O-0004 Updated Analysis of Phase II Study of the Anti-IGF-1R Antibody MK-0646 with Gemcitabine +/- Erlotinib for Advanced Pancreatic Cancer (APC)

Abstract

ABSTRACT Introduction IGF-1R activation results in the phosphorylation of IRS-1 and downstream effector proteins of the PI3-Kinase/ Akt, mTOR and S6 kinase pathways that are important in cellular proliferation, survival, and drug resistance in pancreatic cancer. The monoclonal antibody MK-0646 (dalotozumab) blocks the ligand-receptor interaction, internalizes the receptor, and causes its degradation. Receptor cross-talk between IGF-1R and EGFR and enhanced IGF-1R-induced activation of the PI3-kinase/Akt pathways mediate resistance to anti-EGFR agents. Prior phase I established the MTD of MK-0646 as 10 mg/kg with G and 5 mg/kg with G + E. Methods Patients with stage IV, previously untreated APC, ECOG performance status (PS) 0-1, adequate hematologic and organ function were enrolled. Uncontrolled hyperglycemia or cardio-respiratory conditions were exclusions.

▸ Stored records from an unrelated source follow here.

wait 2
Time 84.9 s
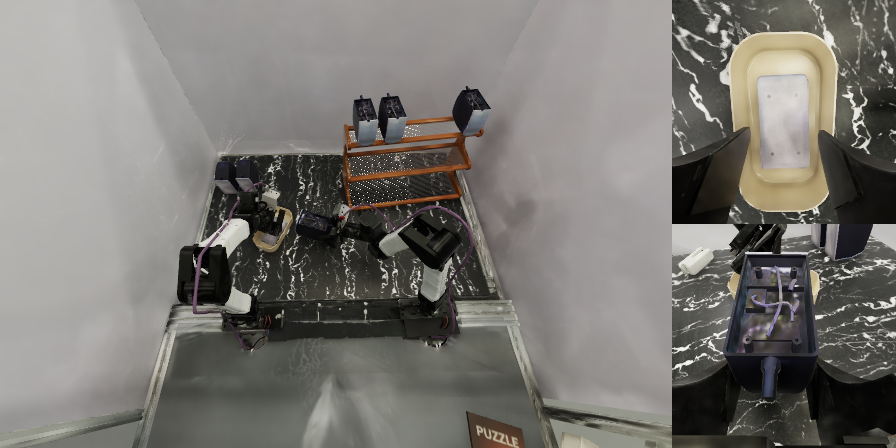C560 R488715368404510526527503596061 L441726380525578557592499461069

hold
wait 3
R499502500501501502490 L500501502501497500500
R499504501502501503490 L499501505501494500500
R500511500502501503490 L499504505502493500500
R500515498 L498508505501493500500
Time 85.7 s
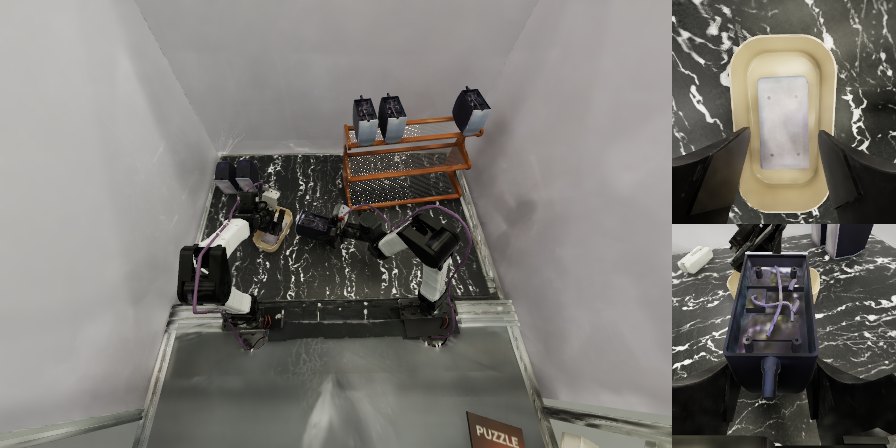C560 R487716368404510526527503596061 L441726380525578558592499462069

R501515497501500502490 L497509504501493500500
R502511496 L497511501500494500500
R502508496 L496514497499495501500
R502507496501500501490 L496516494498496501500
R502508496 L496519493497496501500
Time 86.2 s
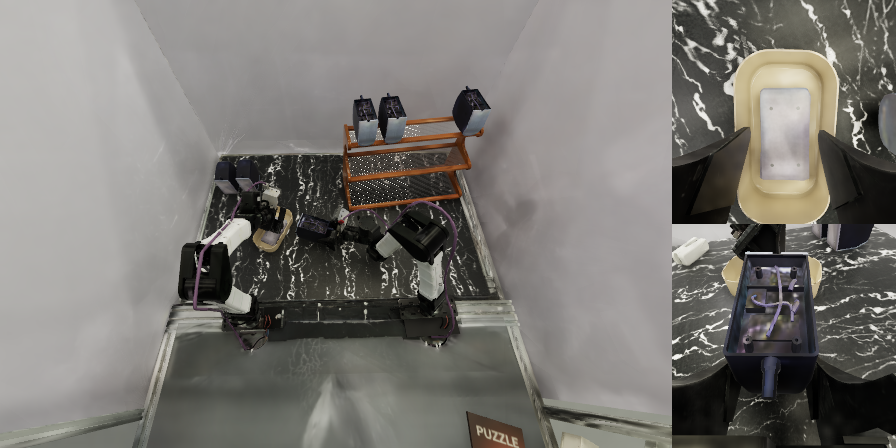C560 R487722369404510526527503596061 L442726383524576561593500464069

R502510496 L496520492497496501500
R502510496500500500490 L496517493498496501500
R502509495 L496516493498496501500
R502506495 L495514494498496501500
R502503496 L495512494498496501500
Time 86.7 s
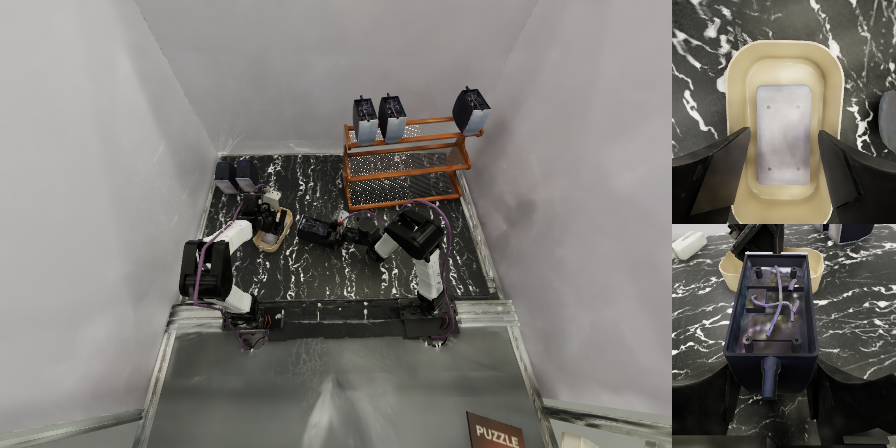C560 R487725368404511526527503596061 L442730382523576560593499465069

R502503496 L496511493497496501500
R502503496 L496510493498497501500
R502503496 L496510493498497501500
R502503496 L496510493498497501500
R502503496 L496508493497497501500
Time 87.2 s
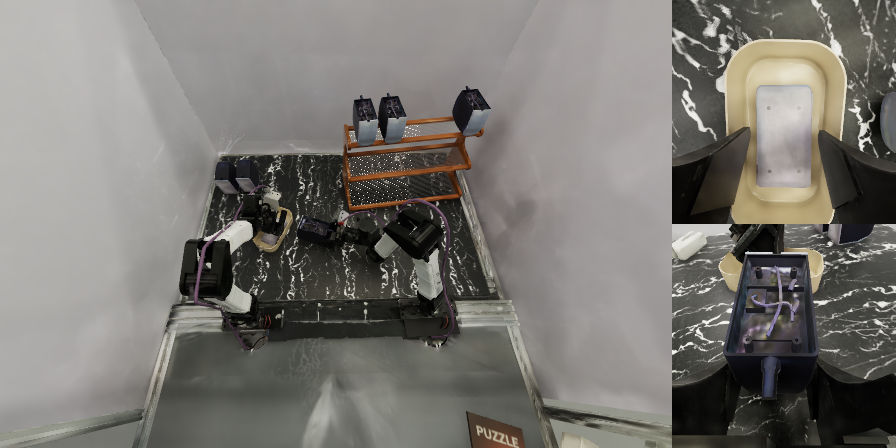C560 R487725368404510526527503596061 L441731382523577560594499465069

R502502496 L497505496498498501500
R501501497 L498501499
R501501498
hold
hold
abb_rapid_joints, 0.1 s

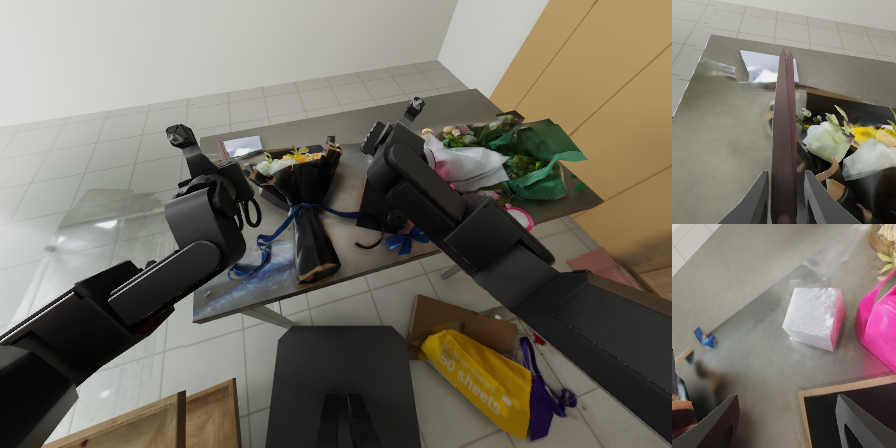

Phase II study uses adaptive randomized design with Arm A (G + MK-0646), Arm B (G + E + MK-0646) and Arm C (G + E). G was administered as 1000 mg/m2 over 100 min, weekly x 3, MK-0646 over 60 min, weekly x 4 and E 100 mg daily. Cycles repeated q 4 weeks. Study endpoints: Overall survival (OS), progression-free survival (PFS), response rate and toxicity. Results 72 pts were enrolled (68 evaluable; A = 24, B = 28, C = 16 pts). Median PFS of arms A, B and C were 5.5 months (95% CI: 3.9 – NA), 3.0 months (95% CI: 1.8 – 5.6) and 2.0 months (95% CI: 1.8 – NA), respectively (log-rank test; p-value = 0.17). Median OS of A was 11.3 months (95% CI: 8.9 – NA), B- 8.9 months (95% CI: 5.3 – NA) and C- 5.7 months (95% CI: 2.0 – NA) (log-rank test; p-value = 0.44). 35 archival core biopsies were analyzed, 21 had adequate tissue for analysis. Biomarker analysis with available blood and tissue samples is ongoing and preliminary data will be presented at ASCO 2012. Conclusion The combination of G + M may be a promising combination for APC. Biomarker analysis may help identify those patients who would benefit from anti-IGF-1R therapy.